Tag 4: Piacenza – Cremona

Immer später wird es bei mir morgens. Zwar muss ich in der Herberge schon bis 9 gefrühstückt haben – ein karges italienisches Frühstück mit Keks, Zwieback, abgepacktem Cornetto und einem immerhin guten Cappuccino, für den das Aufstehen dann doch lohnt – doch dann packe ich in aller Ruhe, schreibe, suche nächste Unterkünfte, alles noch im Ostello-Wlan. Es ist fast mittags, als ich aufbreche. Zunächst in die Stadt, ich muss auf dem Weg zur Po-Brücke eh mitten hindurch

Wie gut, dass ich gestern schon durch die Gassen geschlendert bin. Heute ist dort Markt, allüberall. Voll, eng, kaum zum Durchschieben, und das in der gesamten Fußgängerzone. Zwischenzeitlich bin ich mit meinem Rad so in den Gassen verkeilt, dass ich kaum noch weiß, wo oben und unten ist und ob ich je wieder hinausfinde. — Doch, es gelingt letztlich. Darauf einen zweiten Kaffee an einer ruhigen Ecke des Marktes. Und einen wiederum langen Blogpost fertigschreiben. Die Länge meiner Posts verhält sich offenbar umgekehrt proportional zur Tagesstrecke. (Wenn dem so ist, dann kommen jetzt bald Tage mit weit kürzeren Posts:))

Heute ist nochmal Kurzstrecke. Aus den 50 Kartenkilometern werden zwar durch Verfahren letztlich 60 (was??? so viel verfahren???), doch ich bin trotz der erst nachmittäglichen Abfahrt in aller Ruhe gegen 6 Uhr in Cremona.

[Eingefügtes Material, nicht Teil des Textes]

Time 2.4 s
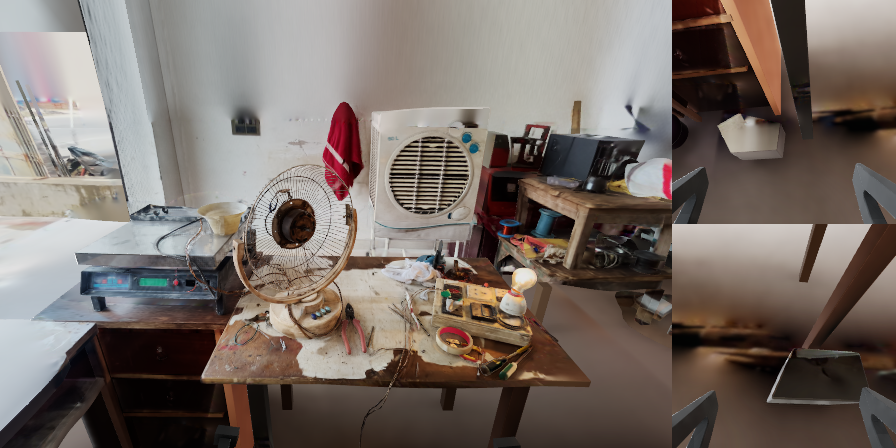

Ja, verfahren habe ich mich heute. Ein Novum auf dieser Tour. Es war gerade so ein angenehmer Zustand, ich fahre ohne Karte, ohne Navi, ohne Kilometerzähler, ohne Wetterbericht, einfach geräte- und techniklos vor mich hin, immer auf dem Deich. Man kann gar nicht falsch abbiegen, zumal der „Ciclovia del Po“ hier komfortabel ausgeschildert ist, ist ja einfach. Bis zu der Stelle, wo aus deM Deich ein blätterteigartiges Deichverzweige wird, wo sich selbst die Radwegeschilder nicht entscheiden können, wo es ständig die Wahl zwischen rechts und links oder zwischen Schotter und Straße gibt, und wo ich mich offenbar einmal zuviel für Schotter entscheide. Schwupp, bin ich im Niemandshinterland. Traumlandschaft, Mohn wie überall, Felder, Deiche, Gebüsch, Rehe, Vögel, all das. Aber kein Ort mehr in Sicht. Und keinerlei Übereinstimmung der Wege und Himmelsrichtungen und Kartenangaben. Oben hängen mittlerweile düstere Gewitterwolken, und ich weiß nicht, wo ich bin. Schalte also doch das Navi ein und fitzele mich mit seiner Hilfe durch wildeste Gebüschlandschaften zurück in die dörfliche Zivilisation. Es gelingt. Wenn ich in diese auch auf sehr ungewöhnliche Art einfalle. Ich komme nämlich – unbemerkt – durch die Hintertür in einen Landwirtschaftsbetrieb, stehe plötzlich mitten zwischen Kuhställen und Traktordepots und muss nur noch zum Tor hinausmarschieren. Die Bauern und die Kühe schauen gleichermaßen verdutzt.
Jedenfalls: Ich habe meinen Weg wieder. Er schickt mich an einem riesigen Castello vorbei, baut mir ein paar Brücken über Nebenflüsschen und Kanäle, führt immer wieder auf Schotterdeichen entlang und lässt mich sehr unvermittelt im Stadtzentrum von Cremona stehen. „Unvermittelt“ natürlich nur scheinbar, es fühlt sich so an. Das mag mit meinem heute verträumten Zustand zusammenhängen. Die Zeit und ihr Verstreichen spüre ich kaum, die Kilometer auch nicht.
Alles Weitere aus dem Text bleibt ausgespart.